Mast cells contribute to the resolution of allergic inflammation by releasing resolvin D1
- PMID: 36773709
- PMCID: PMC10285510
- DOI: 10.1016/j.phrs.2023.106691
Mast cells contribute to the resolution of allergic inflammation by releasing resolvin D1
Abstract
Background: Mast cells are initiators and main effectors of allergic inflammation, together with eosinophils, with whom they can interact in a physical and soluble cross-talk with marked pro-inflammatory features, the Allergic Effector Unit. The pro-resolution role of mast cells, alone or in co-culture with eosinophils, has not been characterized yet.

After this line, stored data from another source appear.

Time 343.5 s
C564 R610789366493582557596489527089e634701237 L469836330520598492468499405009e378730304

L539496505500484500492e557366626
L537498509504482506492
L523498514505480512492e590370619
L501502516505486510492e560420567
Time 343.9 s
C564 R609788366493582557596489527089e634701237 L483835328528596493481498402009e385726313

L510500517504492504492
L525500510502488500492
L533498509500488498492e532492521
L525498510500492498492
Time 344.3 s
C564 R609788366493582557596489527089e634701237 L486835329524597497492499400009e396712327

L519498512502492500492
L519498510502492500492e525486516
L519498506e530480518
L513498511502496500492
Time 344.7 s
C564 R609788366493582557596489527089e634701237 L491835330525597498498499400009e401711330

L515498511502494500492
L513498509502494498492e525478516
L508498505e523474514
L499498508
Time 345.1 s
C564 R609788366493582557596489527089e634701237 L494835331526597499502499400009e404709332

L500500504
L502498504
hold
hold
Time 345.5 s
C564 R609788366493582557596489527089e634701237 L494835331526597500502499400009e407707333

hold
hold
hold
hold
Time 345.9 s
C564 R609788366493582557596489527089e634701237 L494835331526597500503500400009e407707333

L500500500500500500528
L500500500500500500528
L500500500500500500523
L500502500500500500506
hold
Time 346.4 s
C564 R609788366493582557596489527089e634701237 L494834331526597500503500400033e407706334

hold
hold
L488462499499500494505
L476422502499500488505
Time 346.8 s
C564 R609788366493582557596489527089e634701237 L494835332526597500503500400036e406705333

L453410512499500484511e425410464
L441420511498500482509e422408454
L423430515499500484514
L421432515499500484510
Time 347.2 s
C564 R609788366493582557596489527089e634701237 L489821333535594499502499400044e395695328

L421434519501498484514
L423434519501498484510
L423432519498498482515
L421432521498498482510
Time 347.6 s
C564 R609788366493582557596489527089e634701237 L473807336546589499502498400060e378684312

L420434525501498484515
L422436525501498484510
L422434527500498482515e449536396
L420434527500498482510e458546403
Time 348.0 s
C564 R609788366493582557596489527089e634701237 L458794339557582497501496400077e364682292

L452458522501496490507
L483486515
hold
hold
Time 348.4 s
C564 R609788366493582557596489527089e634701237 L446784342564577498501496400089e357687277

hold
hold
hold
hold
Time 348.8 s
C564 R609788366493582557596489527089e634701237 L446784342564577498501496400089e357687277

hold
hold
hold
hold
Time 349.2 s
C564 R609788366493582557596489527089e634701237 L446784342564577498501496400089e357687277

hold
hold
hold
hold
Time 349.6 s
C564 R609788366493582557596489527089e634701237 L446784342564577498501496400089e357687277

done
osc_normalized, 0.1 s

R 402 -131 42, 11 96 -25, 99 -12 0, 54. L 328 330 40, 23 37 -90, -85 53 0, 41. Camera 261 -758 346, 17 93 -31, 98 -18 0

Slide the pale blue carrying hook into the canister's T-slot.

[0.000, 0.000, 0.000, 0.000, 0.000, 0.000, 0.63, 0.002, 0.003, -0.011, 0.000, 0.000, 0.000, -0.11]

Objectives: We aimed to investigate select pro-resolution pathways in mast cells in vitro and in vivo in allergic inflammation.
Methods: In vitro, we employed human and murine mast cells and analyzed release of resolvin D1 and expression of 15-lipoxygenase after IgE-mediated activation. We performed co-culture of IgE-activated mast cells with peripheral blood eosinophils and investigated 15-lipoxygenase expression and Resolvin D1 release. In vivo, we performed Ovalbumin/Alum and Ovalbumin/S. aureus enterotoxin B allergic peritonitis model in Wild Type mice following a MC "overshoot" protocol.
Results: We found that IgE-activated mast cells release significant amounts of resolvin D1 30 min after activation, while 15-lipoxygenase expression remained unchanged. Resolvin D1 release was found to be decreased in IgE-activated mast cells co-cultured with peripheral blood eosinophils for 30 min In vivo, mast cell-overshoot mice exhibited a trend of reduced inflammation, together with increased peritoneal resolvin D1 release.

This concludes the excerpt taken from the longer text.